Vasco Cordeiro pede "aliança de vontades" para enfrentar desafios dos Açores

Vasco Cordeiro pede "aliança de vontades" para enfrentar desafios dos Açores

 

Lusa/AO online   Regional   28 de Mai de 2018, 14:13

O presidente do Governo dos Açores, Vasco Cordeiro, reiterou esta segunda-feira o apelo a uma convergência entre os vários intervenientes na sociedade civil, política e económica da região, advogando que só assim se pode "levar por diante os Açores".

"Da parte do Governo [Regional] não há a menor dúvida: só em parceria, com uma aliança de vontades, é que será possível vencer os desafios que temos à nossa frente e levar por diante os Açores", vincou Vasco Cordeiro.

O chefe do executivo açoriano falava aos jornalistas à chegada à ilha de São Jorge, no arranque de uma visita estatutária de três dias, e voltou a centrar-se numa das mensagens proferidas recentemente no Dia da Região, quando, falando sobre a promoção de emprego, pediu aos sindicatos da região e às câmaras de comércio a criação ou reforço de "canais ou espaços de diálogo e concertação" para promover o emprego no privado e combater a precariedade.

O presidente do Governo dos Açores lembra que "continuam a existir" desafios "para todos os parceiros e todos os intervenientes" na região.

Na cerimónia desta manhã de assinatura do contrato da empreitada de reabilitação do troço da estrada regional entre o aeroporto e a Ribeira do Almeida, orçamentada em mais de um milhão de euros, Vasco Cordeiro abordou os investimentos públicos na ilha.

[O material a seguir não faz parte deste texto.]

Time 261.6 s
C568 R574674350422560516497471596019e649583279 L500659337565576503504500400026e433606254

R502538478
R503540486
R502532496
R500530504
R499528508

Só em São Jorge, diz Vasco Cordeiro, os investimentos desde 2012 "passam os 55 milhões de euros", e tudo é feito "com o objetivo muito claro e preciso" de "criar as condições para que naquilo que tem a ver com o investimento público e áreas sob intervenção do Governo Regional se criem condições propícias ao reforço da coesão" entre as ilhas açorianas.

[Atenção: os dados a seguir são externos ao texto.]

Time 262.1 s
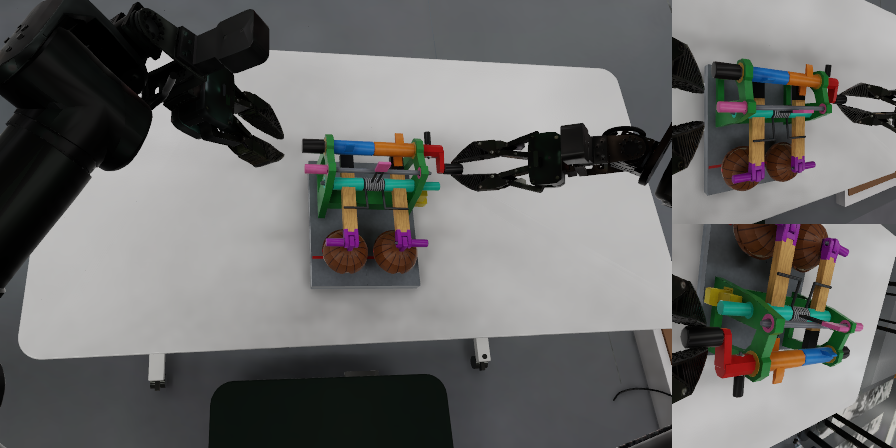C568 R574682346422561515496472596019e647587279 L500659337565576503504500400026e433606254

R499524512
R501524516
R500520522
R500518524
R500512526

E continuou: "Coesão não significa substituir-nos à responsabilidade de outros (...), mas sim criar condições" em campos como infraestruturas ou plataformas sociais para que se proporcione "o fomento da coesão" entre ilhas e o povo açoriano.

O Governo dos Açores iniciou hoje uma visita estatutária de três dias a São Jorge.

Vasco Cordeiro preside de tarde à sessão de autorização de cerca de três dezenas de apoios à recuperação de habitação degradada, que abrangem todas as freguesias do concelho das Velas, terminando este primeiro dia com a realização da reunião do executivo com o Conselho de Ilha de São Jorge.

Na terça-feira de manhã, o chefe do executivo açoriano preside à cerimónia de lançamento da primeira pedra da empreitada de construção das novas instalações do Museu Francisco Lacerda, na antiga fábrica de conservas Marie d’ Anjou, na Calheta, deslocando-se à tarde ao Topo para visitar o novo posto médico desta vila, recentemente reaberto, que "permitirá uma maior proximidade dos cuidados de saúde primários à população".

Segundo o programa divulgado pelo Governo Regional, o segundo dia da visita estatutária a São Jorge termina com a reunião do Conselho do Governo.

Na quarta-feira de manhã Vasco Cordeiro preside à assinatura de um protocolo entre o Governo Regional e a EDA (elétrica açoriana) para a eletrificação da Fajã da Caldeira do Santo Cristo, reserva natural e área ecológica especial, considerada um santuário do bodyboard e surf.

São Jorge tem mais de sete dezenas de fajãs, terrenos planos e férteis ao nível do mar que resultaram da acumulação de detritos na sequência de terramotos ou escoadas lávicas de erupções vulcânicas.

A anterior visita estatutária do executivo foi à ilha do Pico.